10. The method of claim 9, wherein:
the first data structure is an adjacency matrix of a directed graph, the plurality of components corresponding to a plurality of nodes of the directed graph, and the one or more relationships correspond to edges in the directed graph.
11. The method of claim 10, wherein:
the adjacency matrix corresponds to a two-dimensional array comprising a plurality of cells indicating a presence or an absence of a relationship between at least two of the plurality of components.
12. The method of claim 8, wherein:
the decoding using the one or more models comprise using a first model and a second model for the feature extraction and the pattern analysis;
the first model corresponds to the feature extraction using a decoding of the plurality of components based on one or more inherent features or the one or more relationships of the plurality of components in the noisy representation; and
the second model corresponds to the pattern analysis using a decoding of edges based on graph adjacency patterns.
13. The method of claim 8, wherein:
the first data structure is an asymmetric node representation matrix;
the second data structure is a Laplacian matrix; and
the plurality of components are a plurality of nodes.
14. The method of claim 13, wherein:
the predefined function is a deterministic graph diffusion process corresponding to a propagation of node features of the plurality of nodes over a network topology based on the Laplacian matrix and the asymmetric initial node representation matrix.
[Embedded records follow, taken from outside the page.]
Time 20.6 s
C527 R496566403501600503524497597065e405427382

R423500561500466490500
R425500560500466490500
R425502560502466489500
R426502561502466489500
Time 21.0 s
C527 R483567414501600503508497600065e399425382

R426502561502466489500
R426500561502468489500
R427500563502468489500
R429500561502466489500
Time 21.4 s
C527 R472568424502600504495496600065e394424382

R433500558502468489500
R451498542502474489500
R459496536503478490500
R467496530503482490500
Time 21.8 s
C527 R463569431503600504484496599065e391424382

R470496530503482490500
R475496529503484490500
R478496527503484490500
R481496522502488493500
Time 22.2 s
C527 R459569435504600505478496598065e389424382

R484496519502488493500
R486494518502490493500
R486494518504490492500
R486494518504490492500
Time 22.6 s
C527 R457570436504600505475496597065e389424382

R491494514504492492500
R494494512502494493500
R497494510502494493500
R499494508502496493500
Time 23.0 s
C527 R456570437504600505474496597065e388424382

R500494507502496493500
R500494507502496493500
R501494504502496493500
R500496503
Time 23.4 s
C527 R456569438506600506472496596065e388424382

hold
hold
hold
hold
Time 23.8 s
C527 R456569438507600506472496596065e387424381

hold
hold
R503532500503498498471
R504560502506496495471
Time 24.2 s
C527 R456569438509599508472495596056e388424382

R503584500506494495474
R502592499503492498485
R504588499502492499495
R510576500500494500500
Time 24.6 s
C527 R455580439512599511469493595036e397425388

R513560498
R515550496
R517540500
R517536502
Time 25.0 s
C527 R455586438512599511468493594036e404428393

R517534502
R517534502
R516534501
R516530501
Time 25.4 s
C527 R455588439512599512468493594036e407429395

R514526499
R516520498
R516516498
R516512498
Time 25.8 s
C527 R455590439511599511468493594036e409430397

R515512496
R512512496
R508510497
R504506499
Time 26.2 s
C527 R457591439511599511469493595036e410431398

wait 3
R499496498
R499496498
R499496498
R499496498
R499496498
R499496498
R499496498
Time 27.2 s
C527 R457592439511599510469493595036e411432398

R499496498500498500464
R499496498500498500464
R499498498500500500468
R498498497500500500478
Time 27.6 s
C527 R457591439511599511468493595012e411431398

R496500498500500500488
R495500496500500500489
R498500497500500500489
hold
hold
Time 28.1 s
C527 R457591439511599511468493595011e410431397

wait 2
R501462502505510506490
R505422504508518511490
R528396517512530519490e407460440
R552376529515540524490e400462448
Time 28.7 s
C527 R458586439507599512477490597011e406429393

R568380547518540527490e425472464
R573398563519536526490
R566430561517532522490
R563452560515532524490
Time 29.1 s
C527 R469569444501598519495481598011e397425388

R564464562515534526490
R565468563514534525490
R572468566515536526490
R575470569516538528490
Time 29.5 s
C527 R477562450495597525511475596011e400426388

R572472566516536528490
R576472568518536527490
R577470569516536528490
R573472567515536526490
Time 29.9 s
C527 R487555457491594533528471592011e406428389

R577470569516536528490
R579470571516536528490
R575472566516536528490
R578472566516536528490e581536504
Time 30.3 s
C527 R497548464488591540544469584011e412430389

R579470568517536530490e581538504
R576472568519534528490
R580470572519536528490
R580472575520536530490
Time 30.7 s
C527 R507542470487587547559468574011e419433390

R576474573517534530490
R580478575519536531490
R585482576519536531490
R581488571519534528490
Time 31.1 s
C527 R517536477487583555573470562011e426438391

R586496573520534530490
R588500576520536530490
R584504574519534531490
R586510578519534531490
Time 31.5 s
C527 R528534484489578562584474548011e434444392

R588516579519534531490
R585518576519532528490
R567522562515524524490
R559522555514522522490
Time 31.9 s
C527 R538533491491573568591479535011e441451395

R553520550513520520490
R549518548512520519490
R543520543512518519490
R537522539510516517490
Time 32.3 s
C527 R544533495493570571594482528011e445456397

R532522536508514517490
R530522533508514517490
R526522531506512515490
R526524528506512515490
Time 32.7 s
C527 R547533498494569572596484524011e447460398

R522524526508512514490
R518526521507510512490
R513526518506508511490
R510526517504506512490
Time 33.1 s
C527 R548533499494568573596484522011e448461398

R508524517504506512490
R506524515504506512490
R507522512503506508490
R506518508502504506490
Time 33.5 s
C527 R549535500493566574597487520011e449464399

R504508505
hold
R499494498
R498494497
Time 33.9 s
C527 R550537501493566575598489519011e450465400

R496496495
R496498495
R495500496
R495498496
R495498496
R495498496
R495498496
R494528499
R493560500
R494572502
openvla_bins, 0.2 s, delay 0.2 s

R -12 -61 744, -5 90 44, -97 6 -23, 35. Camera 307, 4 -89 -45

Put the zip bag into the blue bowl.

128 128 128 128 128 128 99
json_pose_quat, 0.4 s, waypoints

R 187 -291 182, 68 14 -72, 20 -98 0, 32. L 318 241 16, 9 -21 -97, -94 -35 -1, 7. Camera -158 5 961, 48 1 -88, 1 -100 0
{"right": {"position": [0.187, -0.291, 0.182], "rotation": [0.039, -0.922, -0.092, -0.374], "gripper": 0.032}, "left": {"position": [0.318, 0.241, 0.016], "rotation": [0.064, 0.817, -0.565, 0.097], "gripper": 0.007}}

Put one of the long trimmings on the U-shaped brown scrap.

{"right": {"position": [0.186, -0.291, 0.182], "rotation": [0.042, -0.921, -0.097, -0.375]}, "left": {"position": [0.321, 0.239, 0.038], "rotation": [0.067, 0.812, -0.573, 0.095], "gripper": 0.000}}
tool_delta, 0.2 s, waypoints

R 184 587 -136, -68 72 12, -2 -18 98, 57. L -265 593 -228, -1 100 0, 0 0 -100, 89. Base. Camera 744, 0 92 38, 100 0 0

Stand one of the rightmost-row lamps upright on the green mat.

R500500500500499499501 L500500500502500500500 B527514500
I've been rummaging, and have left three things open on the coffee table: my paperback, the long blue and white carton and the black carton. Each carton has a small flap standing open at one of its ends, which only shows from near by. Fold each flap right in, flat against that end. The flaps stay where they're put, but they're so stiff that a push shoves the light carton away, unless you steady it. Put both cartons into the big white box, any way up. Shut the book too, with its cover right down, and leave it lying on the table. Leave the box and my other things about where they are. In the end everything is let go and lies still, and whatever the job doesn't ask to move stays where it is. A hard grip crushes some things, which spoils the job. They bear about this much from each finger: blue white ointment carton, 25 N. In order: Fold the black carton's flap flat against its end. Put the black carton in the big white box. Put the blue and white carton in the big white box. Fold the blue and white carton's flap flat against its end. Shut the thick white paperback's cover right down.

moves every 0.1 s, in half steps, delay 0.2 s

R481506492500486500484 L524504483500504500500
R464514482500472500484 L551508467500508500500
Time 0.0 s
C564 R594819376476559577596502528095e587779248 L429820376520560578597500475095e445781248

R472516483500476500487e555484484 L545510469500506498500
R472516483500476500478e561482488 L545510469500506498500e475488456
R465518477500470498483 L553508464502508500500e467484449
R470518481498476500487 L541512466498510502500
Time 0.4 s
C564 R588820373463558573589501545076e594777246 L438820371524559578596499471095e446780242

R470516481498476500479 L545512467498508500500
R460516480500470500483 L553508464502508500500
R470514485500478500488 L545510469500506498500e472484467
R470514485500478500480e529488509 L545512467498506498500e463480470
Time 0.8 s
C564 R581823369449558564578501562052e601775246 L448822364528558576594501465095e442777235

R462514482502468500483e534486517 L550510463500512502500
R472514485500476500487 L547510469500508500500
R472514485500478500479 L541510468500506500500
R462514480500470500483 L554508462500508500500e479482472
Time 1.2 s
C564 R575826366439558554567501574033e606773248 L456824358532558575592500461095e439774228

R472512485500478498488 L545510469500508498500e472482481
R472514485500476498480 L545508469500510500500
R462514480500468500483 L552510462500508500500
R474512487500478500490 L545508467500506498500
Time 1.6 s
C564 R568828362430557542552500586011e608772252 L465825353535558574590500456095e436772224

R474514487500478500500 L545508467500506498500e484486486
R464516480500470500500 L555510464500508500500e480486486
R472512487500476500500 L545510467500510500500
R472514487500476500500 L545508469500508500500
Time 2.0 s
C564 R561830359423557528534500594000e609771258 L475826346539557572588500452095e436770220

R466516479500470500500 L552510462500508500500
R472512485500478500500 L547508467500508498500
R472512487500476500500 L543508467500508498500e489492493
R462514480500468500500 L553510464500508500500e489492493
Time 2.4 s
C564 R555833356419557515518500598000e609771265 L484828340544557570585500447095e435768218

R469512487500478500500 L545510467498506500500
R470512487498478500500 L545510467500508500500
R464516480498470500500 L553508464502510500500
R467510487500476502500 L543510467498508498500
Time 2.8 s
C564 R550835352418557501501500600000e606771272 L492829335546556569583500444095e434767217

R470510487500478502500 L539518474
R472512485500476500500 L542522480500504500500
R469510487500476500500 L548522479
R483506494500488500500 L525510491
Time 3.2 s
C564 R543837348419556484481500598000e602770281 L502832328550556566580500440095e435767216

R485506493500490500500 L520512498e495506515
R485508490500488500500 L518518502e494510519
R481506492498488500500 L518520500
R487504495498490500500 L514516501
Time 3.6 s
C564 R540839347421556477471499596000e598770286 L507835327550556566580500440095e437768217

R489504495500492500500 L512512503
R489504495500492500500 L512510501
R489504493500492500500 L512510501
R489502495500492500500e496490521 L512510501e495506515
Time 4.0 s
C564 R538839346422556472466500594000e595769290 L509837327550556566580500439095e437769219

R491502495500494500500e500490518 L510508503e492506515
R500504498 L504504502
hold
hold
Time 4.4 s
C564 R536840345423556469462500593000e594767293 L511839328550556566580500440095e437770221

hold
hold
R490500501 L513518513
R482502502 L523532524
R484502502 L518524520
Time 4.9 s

15. The method of claim 8, wherein:
the asymmetric node representation matrix is an initial asymmetric node representation matrix prior to receiving the first data structure and is a predicted asymmetric node representation matrix obtained by decoding.
16. A method, comprising:
receiving a plurality of training data structures, wherein at least one training data structure of the plurality of training data structures comprises an adjacency matrix and a Laplacian matrix;
for the at least one training data structure of the plurality of training data structures:
extracting one or more component representations based on the adjacency matrix and a modified adjacency matrix of the at least one training data structure;
updating the one or more component representations to create updated component representations based on exponentiation operations corresponding to the modified adjacency matrix and predefined hyperparameters;
updating a node decoder based on the updated component representations; and
updating an edge decoder based on the one or more component representations.
17. The method of claim 16, further comprising:
adding permutation invariance to the at least one training data structure.
18. The method of claim 16, wherein:
updating the node decoder and the edge decoder corresponds to updating a first neural network and updating a second neural network, and wherein the first neural network is updated for feature extraction based on one or more inherent features or the one or more relationships of the one or more of components representations, and wherein the second neural network is updated for pattern analysis using a decoding of edges based on graph adjacency patterns of the updated component representations.
19. The method of claim 18, further comprising, for the at least one training data structure of the plurality of training data structures, prior to the extracting:
modifying the adjacency matrix to create the modified adjacency matrix of the at least one training data structure with a disturbance based on a predetermined factor to introduce noisy in the adjacency matrix of each training data structure.
20. The method of claim 18, further comprising, for the at least one training data structure of the plurality of training data structures, prior to the extracting:
modifying the adjacency matrix to create the modified adjacency matrix of the at least one training data structure with a disturbance based a random permutation to promote invariance in the adjacency matrix of each training data structure.